Because many psychedelic drugs are Schedule I controlled substances with high abuse potential, FDA notes that the abuse potential assessment is required to be included in a new drug application submission. The agency notes that sponsors should propose the use of scientifically valid, published investigations to support the abuse potential assessment and refers sponsors to its 2017 guidance on Assessment of Abuse Potential of Drugs before submission of a new drug application. Further, FDA advises on the use of a human abuse potential study, recording of all adverse events, including psychedelic ones, assessment of the potential for physical dependence, and determination of dose range.

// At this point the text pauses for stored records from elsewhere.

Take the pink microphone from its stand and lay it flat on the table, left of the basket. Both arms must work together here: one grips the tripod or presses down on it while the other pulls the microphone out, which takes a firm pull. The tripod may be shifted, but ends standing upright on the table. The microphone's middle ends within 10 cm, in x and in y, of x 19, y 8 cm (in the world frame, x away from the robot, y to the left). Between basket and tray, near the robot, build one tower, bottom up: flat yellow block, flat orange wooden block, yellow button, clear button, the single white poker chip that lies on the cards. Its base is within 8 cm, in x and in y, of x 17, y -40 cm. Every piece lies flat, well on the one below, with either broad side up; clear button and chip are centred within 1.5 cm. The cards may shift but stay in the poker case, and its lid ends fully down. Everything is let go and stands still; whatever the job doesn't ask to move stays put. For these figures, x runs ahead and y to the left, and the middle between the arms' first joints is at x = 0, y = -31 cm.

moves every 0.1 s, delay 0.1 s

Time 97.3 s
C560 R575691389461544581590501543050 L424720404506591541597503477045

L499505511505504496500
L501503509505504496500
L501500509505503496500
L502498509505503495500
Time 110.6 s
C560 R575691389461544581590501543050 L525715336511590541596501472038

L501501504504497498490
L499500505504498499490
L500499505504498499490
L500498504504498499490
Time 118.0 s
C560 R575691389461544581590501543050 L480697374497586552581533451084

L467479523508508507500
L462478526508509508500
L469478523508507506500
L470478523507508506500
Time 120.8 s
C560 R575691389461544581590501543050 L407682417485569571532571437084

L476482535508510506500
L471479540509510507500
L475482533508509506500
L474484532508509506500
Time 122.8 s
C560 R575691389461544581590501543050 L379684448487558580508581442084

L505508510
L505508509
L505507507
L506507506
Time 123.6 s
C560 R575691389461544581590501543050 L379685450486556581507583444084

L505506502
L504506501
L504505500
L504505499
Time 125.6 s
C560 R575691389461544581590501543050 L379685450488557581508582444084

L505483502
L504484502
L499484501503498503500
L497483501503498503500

Not surprisingly, FDA encourages sponsors to discuss their plans for an abuse potential assessment with FDA early in the IND stage of drug development.

Moving forward

FDA’s draft guidance represents a significant consideration at the federal level for potential regulation of psychedelic drugs. While no more onerous than typical drug development guidance to sponsors, this guidance highlights what FDA views as “unique challenges” posed by psychedelic drugs. Any final guidance issued by FDA on this topic could become the standard that other regulators, including states, rely upon in developing and updating psychedelic drug regulation.

For this and other reasons, sponsors, researchers, state-licensed psychedelic drug providers, and other stakeholders should carefully review and consider commenting on this proposed guidance in light of current practice and experience as well as the medical and therapeutic benefits of psychedelics for treatment of behavioral health conditions.